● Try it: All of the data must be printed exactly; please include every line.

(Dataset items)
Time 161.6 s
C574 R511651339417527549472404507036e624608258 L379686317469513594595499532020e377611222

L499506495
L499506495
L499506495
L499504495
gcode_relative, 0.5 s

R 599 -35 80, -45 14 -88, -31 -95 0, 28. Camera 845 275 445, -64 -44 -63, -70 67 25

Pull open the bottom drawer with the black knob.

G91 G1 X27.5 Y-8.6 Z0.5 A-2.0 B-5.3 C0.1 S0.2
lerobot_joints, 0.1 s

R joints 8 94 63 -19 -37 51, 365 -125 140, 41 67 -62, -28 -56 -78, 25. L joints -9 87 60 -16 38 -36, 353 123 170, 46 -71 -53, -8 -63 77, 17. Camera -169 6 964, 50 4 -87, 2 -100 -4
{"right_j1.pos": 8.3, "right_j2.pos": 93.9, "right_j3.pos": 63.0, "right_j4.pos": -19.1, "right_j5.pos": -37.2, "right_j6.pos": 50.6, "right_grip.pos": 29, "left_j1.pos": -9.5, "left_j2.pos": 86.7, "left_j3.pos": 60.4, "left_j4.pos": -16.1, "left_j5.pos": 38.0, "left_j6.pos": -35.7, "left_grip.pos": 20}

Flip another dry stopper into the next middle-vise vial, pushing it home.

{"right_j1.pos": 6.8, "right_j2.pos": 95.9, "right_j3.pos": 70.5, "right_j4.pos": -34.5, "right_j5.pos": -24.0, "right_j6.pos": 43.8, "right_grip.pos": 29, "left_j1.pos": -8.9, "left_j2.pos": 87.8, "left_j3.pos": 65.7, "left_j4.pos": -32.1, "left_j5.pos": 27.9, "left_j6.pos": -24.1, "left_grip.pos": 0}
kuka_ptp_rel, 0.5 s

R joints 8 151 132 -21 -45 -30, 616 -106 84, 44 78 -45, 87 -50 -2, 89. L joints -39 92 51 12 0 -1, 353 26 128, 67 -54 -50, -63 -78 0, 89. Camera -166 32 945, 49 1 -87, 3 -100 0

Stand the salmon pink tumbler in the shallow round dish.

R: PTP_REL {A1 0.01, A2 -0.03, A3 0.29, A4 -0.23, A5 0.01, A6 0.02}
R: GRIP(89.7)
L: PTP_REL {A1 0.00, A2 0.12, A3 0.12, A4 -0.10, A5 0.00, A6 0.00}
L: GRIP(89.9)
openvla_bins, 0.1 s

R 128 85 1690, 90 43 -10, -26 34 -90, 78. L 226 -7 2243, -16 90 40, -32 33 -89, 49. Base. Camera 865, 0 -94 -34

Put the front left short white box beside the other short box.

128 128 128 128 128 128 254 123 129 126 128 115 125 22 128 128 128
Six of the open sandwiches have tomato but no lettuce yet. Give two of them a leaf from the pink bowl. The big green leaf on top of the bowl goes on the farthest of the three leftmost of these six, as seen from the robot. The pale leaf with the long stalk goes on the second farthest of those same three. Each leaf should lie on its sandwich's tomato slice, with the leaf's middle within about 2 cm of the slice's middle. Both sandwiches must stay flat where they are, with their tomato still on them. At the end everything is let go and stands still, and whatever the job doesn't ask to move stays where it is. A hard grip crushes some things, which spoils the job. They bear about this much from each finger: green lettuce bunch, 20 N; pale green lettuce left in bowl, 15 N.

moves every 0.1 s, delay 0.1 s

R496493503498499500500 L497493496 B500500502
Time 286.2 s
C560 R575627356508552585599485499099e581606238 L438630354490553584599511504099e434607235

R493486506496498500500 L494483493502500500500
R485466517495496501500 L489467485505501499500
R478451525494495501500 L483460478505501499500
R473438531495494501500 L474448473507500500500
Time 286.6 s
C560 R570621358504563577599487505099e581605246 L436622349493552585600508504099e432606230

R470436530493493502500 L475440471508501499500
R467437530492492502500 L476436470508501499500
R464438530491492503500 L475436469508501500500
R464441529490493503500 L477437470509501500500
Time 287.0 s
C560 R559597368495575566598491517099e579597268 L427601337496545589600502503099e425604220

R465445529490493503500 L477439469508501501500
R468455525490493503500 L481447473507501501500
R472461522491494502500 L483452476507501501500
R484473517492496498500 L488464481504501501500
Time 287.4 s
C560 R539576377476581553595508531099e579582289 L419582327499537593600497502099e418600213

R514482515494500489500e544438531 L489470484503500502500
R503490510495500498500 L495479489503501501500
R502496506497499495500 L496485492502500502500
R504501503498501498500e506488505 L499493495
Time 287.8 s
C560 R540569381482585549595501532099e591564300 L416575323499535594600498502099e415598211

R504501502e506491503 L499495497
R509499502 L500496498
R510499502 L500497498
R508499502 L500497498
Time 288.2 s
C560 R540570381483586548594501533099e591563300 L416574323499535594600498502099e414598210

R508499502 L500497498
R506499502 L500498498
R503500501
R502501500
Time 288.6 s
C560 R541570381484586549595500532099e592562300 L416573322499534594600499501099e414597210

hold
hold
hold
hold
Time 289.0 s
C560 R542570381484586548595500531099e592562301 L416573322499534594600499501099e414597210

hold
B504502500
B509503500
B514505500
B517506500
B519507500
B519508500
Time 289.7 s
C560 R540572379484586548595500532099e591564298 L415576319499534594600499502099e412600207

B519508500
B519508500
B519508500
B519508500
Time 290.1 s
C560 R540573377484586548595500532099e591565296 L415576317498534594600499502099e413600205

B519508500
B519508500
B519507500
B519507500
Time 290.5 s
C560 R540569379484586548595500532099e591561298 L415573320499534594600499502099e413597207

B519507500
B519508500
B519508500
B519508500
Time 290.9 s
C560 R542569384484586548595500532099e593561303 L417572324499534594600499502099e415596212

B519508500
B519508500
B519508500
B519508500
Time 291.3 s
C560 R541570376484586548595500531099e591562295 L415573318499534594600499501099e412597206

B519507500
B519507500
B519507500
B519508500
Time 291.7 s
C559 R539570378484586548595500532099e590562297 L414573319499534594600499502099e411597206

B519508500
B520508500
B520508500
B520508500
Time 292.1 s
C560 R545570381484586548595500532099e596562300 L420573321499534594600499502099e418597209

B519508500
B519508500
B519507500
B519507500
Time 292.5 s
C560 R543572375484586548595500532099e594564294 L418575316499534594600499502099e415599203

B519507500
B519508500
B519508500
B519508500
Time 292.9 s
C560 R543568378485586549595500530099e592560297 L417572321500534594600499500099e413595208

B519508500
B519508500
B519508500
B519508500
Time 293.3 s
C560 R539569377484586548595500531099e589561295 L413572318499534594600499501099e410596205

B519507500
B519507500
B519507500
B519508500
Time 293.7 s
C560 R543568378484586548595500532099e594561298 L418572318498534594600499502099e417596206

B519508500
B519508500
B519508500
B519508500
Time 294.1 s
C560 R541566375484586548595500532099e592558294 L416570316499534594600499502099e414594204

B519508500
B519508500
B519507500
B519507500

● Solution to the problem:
Time 161.6 s
C574 R511651339417527549472404507036e624608258 L379686317469513594595499532020e377611222

L499506495
L499506495
L499506495
L499504495
gcode_relative, 0.5 s

R 599 -35 80, -45 14 -88, -31 -95 0, 28. Camera 845 275 445, -64 -44 -63, -70 67 25

Pull open the bottom drawer with the black knob.

G91 G1 X27.5 Y-8.6 Z0.5 A-2.0 B-5.3 C0.1 S0.2
lerobot_joints, 0.1 s

R joints 8 94 63 -19 -37 51, 365 -125 140, 41 67 -62, -28 -56 -78, 25. L joints -9 87 60 -16 38 -36, 353 123 170, 46 -71 -53, -8 -63 77, 17. Camera -169 6 964, 50 4 -87, 2 -100 -4
{"right_j1.pos": 8.3, "right_j2.pos": 93.9, "right_j3.pos": 63.0, "right_j4.pos": -19.1, "right_j5.pos": -37.2, "right_j6.pos": 50.6, "right_grip.pos": 29, "left_j1.pos": -9.5, "left_j2.pos": 86.7, "left_j3.pos": 60.4, "left_j4.pos": -16.1, "left_j5.pos": 38.0, "left_j6.pos": -35.7, "left_grip.pos": 20}

Flip another dry stopper into the next middle-vise vial, pushing it home.

{"right_j1.pos": 6.8, "right_j2.pos": 95.9, "right_j3.pos": 70.5, "right_j4.pos": -34.5, "right_j5.pos": -24.0, "right_j6.pos": 43.8, "right_grip.pos": 29, "left_j1.pos": -8.9, "left_j2.pos": 87.8, "left_j3.pos": 65.7, "left_j4.pos": -32.1, "left_j5.pos": 27.9, "left_j6.pos": -24.1, "left_grip.pos": 0}
kuka_ptp_rel, 0.5 s

R joints 8 151 132 -21 -45 -30, 616 -106 84, 44 78 -45, 87 -50 -2, 89. L joints -39 92 51 12 0 -1, 353 26 128, 67 -54 -50, -63 -78 0, 89. Camera -166 32 945, 49 1 -87, 3 -100 0

Stand the salmon pink tumbler in the shallow round dish.

R: PTP_REL {A1 0.01, A2 -0.03, A3 0.29, A4 -0.23, A5 0.01, A6 0.02}
R: GRIP(89.7)
L: PTP_REL {A1 0.00, A2 0.12, A3 0.12, A4 -0.10, A5 0.00, A6 0.00}
L: GRIP(89.9)
openvla_bins, 0.1 s

R 128 85 1690, 90 43 -10, -26 34 -90, 78. L 226 -7 2243, -16 90 40, -32 33 -89, 49. Base. Camera 865, 0 -94 -34

Put the front left short white box beside the other short box.

128 128 128 128 128 128 254 123 129 126 128 115 125 22 128 128 128
Six of the open sandwiches have tomato but no lettuce yet. Give two of them a leaf from the pink bowl. The big green leaf on top of the bowl goes on the farthest of the three leftmost of these six, as seen from the robot. The pale leaf with the long stalk goes on the second farthest of those same three. Each leaf should lie on its sandwich's tomato slice, with the leaf's middle within about 2 cm of the slice's middle. Both sandwiches must stay flat where they are, with their tomato still on them. At the end everything is let go and stands still, and whatever the job doesn't ask to move stays where it is. A hard grip crushes some things, which spoils the job. They bear about this much from each finger: green lettuce bunch, 20 N; pale green lettuce left in bowl, 15 N.

moves every 0.1 s, delay 0.1 s

R496493503498499500500 L497493496 B500500502
Time 286.2 s
C560 R575627356508552585599485499099e581606238 L438630354490553584599511504099e434607235

R493486506496498500500 L494483493502500500500
R485466517495496501500 L489467485505501499500
R478451525494495501500 L483460478505501499500
R473438531495494501500 L474448473507500500500
Time 286.6 s
C560 R570621358504563577599487505099e581605246 L436622349493552585600508504099e432606230

R470436530493493502500 L475440471508501499500
R467437530492492502500 L476436470508501499500
R464438530491492503500 L475436469508501500500
R464441529490493503500 L477437470509501500500
Time 287.0 s
C560 R559597368495575566598491517099e579597268 L427601337496545589600502503099e425604220

R465445529490493503500 L477439469508501501500
R468455525490493503500 L481447473507501501500
R472461522491494502500 L483452476507501501500
R484473517492496498500 L488464481504501501500
Time 287.4 s
C560 R539576377476581553595508531099e579582289 L419582327499537593600497502099e418600213

R514482515494500489500e544438531 L489470484503500502500
R503490510495500498500 L495479489503501501500
R502496506497499495500 L496485492502500502500
R504501503498501498500e506488505 L499493495
Time 287.8 s
C560 R540569381482585549595501532099e591564300 L416575323499535594600498502099e415598211

R504501502e506491503 L499495497
R509499502 L500496498
R510499502 L500497498
R508499502 L500497498
Time 288.2 s
C560 R540570381483586548594501533099e591563300 L416574323499535594600498502099e414598210

R508499502 L500497498
R506499502 L500498498
R503500501
R502501500
Time 288.6 s
C560 R541570381484586549595500532099e592562300 L416573322499534594600499501099e414597210

hold
hold
hold
hold
Time 289.0 s
C560 R542570381484586548595500531099e592562301 L416573322499534594600499501099e414597210

hold
B504502500
B509503500
B514505500
B517506500
B519507500
B519508500
Time 289.7 s
C560 R540572379484586548595500532099e591564298 L415576319499534594600499502099e412600207

B519508500
B519508500
B519508500
B519508500
Time 290.1 s
C560 R540573377484586548595500532099e591565296 L415576317498534594600499502099e413600205

B519508500
B519508500
B519507500
B519507500
Time 290.5 s
C560 R540569379484586548595500532099e591561298 L415573320499534594600499502099e413597207

B519507500
B519508500
B519508500
B519508500
Time 290.9 s
C560 R542569384484586548595500532099e593561303 L417572324499534594600499502099e415596212

B519508500
B519508500
B519508500
B519508500
Time 291.3 s
C560 R541570376484586548595500531099e591562295 L415573318499534594600499501099e412597206

B519507500
B519507500
B519507500
B519508500
Time 291.7 s
C559 R539570378484586548595500532099e590562297 L414573319499534594600499502099e411597206

B519508500
B520508500
B520508500
B520508500
Time 292.1 s
C560 R545570381484586548595500532099e596562300 L420573321499534594600499502099e418597209

B519508500
B519508500
B519507500
B519507500
Time 292.5 s
C560 R543572375484586548595500532099e594564294 L418575316499534594600499502099e415599203

B519507500
B519508500
B519508500
B519508500
Time 292.9 s
C560 R543568378485586549595500530099e592560297 L417572321500534594600499500099e413595208

B519508500
B519508500
B519508500
B519508500
Time 293.3 s
C560 R539569377484586548595500531099e589561295 L413572318499534594600499501099e410596205

B519507500
B519507500
B519507500
B519508500
Time 293.7 s
C560 R543568378484586548595500532099e594561298 L418572318498534594600499502099e417596206

B519508500
B519508500
B519508500
B519508500
Time 294.1 s
C560 R541566375484586548595500532099e592558294 L416570316499534594600499502099e414594204

B519508500
B519508500
B519507500
B519507500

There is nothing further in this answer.